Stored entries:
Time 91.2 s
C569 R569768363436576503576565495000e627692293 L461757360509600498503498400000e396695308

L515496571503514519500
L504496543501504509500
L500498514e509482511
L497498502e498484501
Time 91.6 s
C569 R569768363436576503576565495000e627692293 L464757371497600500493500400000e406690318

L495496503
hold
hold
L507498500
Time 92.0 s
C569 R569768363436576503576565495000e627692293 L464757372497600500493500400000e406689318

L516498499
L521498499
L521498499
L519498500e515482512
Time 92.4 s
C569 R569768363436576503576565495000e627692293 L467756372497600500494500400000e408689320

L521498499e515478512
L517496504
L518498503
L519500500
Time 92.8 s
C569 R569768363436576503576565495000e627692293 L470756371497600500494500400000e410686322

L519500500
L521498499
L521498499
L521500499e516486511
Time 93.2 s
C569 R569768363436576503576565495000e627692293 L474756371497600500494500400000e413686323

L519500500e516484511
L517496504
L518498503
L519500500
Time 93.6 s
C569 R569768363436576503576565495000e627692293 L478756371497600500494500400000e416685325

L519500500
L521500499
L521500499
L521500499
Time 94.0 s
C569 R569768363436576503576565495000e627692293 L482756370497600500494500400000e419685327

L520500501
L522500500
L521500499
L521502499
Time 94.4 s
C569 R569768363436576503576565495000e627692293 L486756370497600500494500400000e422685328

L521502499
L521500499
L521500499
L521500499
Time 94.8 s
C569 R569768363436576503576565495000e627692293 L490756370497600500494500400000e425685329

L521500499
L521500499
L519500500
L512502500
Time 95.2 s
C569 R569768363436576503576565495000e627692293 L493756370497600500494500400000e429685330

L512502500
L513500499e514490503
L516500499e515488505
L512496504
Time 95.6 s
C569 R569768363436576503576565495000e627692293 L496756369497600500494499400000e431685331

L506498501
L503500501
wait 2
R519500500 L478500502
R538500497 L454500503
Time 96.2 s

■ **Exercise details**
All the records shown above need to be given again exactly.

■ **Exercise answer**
Time 91.2 s
C569 R569768363436576503576565495000e627692293 L461757360509600498503498400000e396695308

L515496571503514519500
L504496543501504509500
L500498514e509482511
L497498502e498484501
Time 91.6 s
C569 R569768363436576503576565495000e627692293 L464757371497600500493500400000e406690318

L495496503
hold
hold
L507498500
Time 92.0 s
C569 R569768363436576503576565495000e627692293 L464757372497600500493500400000e406689318

L516498499
L521498499
L521498499
L519498500e515482512
Time 92.4 s
C569 R569768363436576503576565495000e627692293 L467756372497600500494500400000e408689320

L521498499e515478512
L517496504
L518498503
L519500500
Time 92.8 s
C569 R569768363436576503576565495000e627692293 L470756371497600500494500400000e410686322

L519500500
L521498499
L521498499
L521500499e516486511
Time 93.2 s
C569 R569768363436576503576565495000e627692293 L474756371497600500494500400000e413686323

L519500500e516484511
L517496504
L518498503
L519500500
Time 93.6 s
C569 R569768363436576503576565495000e627692293 L478756371497600500494500400000e416685325

L519500500
L521500499
L521500499
L521500499
Time 94.0 s
C569 R569768363436576503576565495000e627692293 L482756370497600500494500400000e419685327

L520500501
L522500500
L521500499
L521502499
Time 94.4 s
C569 R569768363436576503576565495000e627692293 L486756370497600500494500400000e422685328

L521502499
L521500499
L521500499
L521500499
Time 94.8 s
C569 R569768363436576503576565495000e627692293 L490756370497600500494500400000e425685329

L521500499
L521500499
L519500500
L512502500
Time 95.2 s
C569 R569768363436576503576565495000e627692293 L493756370497600500494500400000e429685330

L512502500
L513500499e514490503
L516500499e515488505
L512496504
Time 95.6 s
C569 R569768363436576503576565495000e627692293 L496756369497600500494499400000e431685331

L506498501
L503500501
wait 2
R519500500 L478500502
R538500497 L454500503
Time 96.2 s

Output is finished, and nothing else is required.